Прошло несколько дней после нашего телефонного разговора, и Алиев сам приехал в редакцию. Чаковский заперся в своем кабинете и повелел сказать, что его нет на месте. Алиева сплавили к одному из замов — Аркадию Удальцову, и как только он покинул приемную главного, Чаковский тут же, сломя голову, кинулся к всегда его ожидавшей машине. Удальцов тоже не торопился принять высокого жалобщика— тот был вынужден просидеть в его «предбаннике» никак не меньше, чем полчаса.
Гостя забавляла секретарь Удальцова — отнюдь не юная дама по имени Рамиле. Алиев сразу же ухватился за близкие ему корни. «Мусульманин мусульманина всегда поймет», — если не текстуально, то по смыслу именно это пытался он ей внушить. И даже с ходу предложил стать его экономкой, вполне недвусмысленно намекая на большее. Не знаю уж, чем могла ему быть полезной бедная Рамиле: возможно, в Баку при его правлении секретарши и обладали каким-то влиянием. У нас в редакции — нулевым.

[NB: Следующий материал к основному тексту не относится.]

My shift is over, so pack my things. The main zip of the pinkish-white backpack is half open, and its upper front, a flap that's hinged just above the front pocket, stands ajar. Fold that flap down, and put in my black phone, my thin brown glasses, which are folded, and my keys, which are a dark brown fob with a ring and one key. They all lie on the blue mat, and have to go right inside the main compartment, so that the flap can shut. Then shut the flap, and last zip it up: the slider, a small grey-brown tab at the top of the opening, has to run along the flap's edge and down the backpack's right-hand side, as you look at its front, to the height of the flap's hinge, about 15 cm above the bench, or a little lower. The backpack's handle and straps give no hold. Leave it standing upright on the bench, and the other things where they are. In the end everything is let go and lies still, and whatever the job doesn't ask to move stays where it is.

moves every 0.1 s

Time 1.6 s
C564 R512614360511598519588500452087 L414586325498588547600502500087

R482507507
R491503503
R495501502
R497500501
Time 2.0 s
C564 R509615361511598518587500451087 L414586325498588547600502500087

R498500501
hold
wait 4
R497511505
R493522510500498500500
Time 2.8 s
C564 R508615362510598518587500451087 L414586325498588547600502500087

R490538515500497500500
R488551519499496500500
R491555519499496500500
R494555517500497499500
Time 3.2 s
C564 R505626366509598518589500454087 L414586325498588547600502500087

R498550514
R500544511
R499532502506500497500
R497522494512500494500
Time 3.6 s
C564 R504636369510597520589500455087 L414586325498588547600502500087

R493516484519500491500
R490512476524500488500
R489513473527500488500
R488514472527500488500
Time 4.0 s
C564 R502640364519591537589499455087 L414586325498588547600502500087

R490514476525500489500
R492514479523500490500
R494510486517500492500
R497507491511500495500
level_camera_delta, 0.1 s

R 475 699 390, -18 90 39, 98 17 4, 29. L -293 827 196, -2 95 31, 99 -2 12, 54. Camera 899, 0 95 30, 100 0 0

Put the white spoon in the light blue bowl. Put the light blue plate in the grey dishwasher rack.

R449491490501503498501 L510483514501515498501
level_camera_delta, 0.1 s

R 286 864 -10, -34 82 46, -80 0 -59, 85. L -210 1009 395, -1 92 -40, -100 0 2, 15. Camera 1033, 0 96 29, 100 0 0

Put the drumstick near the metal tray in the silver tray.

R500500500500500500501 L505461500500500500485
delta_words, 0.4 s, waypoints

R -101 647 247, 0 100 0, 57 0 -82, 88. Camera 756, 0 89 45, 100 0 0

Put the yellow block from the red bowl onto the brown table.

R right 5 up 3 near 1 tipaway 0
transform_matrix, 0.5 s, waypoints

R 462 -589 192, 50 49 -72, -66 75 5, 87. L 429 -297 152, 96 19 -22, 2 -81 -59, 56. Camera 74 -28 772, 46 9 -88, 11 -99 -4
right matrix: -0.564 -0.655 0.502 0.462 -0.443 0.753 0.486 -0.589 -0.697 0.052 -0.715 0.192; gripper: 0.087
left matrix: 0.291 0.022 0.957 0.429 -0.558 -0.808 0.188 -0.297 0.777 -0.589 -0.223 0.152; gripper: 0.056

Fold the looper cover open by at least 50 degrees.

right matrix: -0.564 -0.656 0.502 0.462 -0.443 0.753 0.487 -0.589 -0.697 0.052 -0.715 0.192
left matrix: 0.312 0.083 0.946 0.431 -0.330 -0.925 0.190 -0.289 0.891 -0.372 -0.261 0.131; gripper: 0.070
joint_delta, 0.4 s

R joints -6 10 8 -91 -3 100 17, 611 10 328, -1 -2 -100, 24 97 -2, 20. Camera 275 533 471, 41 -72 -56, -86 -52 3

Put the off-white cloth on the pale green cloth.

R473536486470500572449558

Тем не менее, кстати сказать, еще несколько месяцев он донимал ее звонками — жаловался на одиночество и немощь, изливал душу, приглашал к себе на дачу — кажется, не в Барвиху, где ему было бы по статусу положено жить, а на Николину гору. Весьма вероятно, что он чувствовал себя и впрямь не очень уютно — кто мог тогда знать, как все повернется?
Цель визита в редакцию была простейшей: Алиев принес отпечатанное на меловой бумаге опровержение — двадцать одну страницу унылого текста. «С надеждой на полную публикацию всего написанного» — так завершалось его послание. Ему разъяснили: такой объем «опровержения» не под силу газете. Он обещал принести «через день-другой» вариант, сокращенный страниц до семи. Этот «день-другой» так и не наступил.
Оригинал его послания остался в моем архиве. Сегодня он мог бы разве что пригодиться биографу президента, возьмись тот описывать его жизненный путь не с того счастливого дня, когда триумфально наступил для Алиева его ренессанс. Но, пусть в другой форме, одиннадцать лет спустя он своего добился. «ЛГ» (другая «ЛГ»!), забыв то, что писала раньше, опубликовала льстивое интервью с одним из ближайших сотрудников президента Алиева — эту публикацию Алиев имеет право считать тем самым опровержением. Единственный урок истории, как известно, состоит в том, что из нее не извлекают никаких уроков.